Paragraph 5. If the buyer's own personnel are to carry out the installation under the direction of an installation supervisor from the seller, the above also applies, and all necessary system components must be present.
Clause 6. The Buyer shall not employ the Seller's staff for work other than that expressly agreed without the Seller's prior written consent. If, contrary to this, the buyer uses the seller's staff for work other than what has been agreed in writing, the seller has no liability for the staff or the work performed. Any liability under DL 3-19-2 will thus be the responsibility of the buyer.
Clause 7. The buyer shall make the following available free of charge at the times requested by the seller: Container for construction waste, light, power, water etc.
Clause 8. The Buyer shall inform the Seller of the applicable safety regulations at the installation site, and the Seller undertakes to instruct its personnel to comply with these.

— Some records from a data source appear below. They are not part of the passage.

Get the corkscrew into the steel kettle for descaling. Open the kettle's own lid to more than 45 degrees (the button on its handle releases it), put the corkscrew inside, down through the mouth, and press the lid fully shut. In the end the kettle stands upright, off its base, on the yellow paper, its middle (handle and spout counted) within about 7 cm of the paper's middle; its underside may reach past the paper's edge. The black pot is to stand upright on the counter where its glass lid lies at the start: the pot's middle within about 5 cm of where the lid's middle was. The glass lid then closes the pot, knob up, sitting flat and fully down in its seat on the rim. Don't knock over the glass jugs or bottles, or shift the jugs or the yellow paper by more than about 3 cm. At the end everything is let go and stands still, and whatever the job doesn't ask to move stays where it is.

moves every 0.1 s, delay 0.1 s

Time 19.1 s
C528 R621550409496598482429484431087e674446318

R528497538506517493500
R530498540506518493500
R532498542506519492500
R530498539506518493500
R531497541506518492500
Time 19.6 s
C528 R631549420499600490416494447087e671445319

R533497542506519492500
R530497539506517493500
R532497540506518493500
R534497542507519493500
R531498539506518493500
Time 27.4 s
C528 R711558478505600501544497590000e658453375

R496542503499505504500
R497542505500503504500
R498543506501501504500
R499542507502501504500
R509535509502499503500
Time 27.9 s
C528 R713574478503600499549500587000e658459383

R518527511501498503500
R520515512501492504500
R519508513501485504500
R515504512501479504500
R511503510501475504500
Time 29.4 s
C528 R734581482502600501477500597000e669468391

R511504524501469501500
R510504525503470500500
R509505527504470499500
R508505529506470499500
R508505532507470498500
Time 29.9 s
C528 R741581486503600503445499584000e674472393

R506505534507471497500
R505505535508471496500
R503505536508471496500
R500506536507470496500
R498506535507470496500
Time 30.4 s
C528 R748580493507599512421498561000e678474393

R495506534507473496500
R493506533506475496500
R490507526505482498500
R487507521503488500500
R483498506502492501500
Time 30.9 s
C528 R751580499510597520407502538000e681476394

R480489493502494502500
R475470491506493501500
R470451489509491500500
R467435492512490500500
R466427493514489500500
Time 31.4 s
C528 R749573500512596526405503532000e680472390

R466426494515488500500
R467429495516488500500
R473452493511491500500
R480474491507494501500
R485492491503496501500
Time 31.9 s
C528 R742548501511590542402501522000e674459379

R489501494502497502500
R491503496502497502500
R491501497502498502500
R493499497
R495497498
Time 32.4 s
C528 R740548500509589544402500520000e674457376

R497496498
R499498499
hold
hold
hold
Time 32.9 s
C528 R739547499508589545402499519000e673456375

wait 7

Clause 9. Any work resulting from the fact that the Buyer does not want the installation to be started immediately after installation will be considered extra work.
Clause 10. Delays and extra work will be settled separately according to daily rates.
§ 17 Choice of law and venue
Paragraph 1. Disputes in connection with the purchase agreement must be settled according to Danish law, excl. the choice of law rules.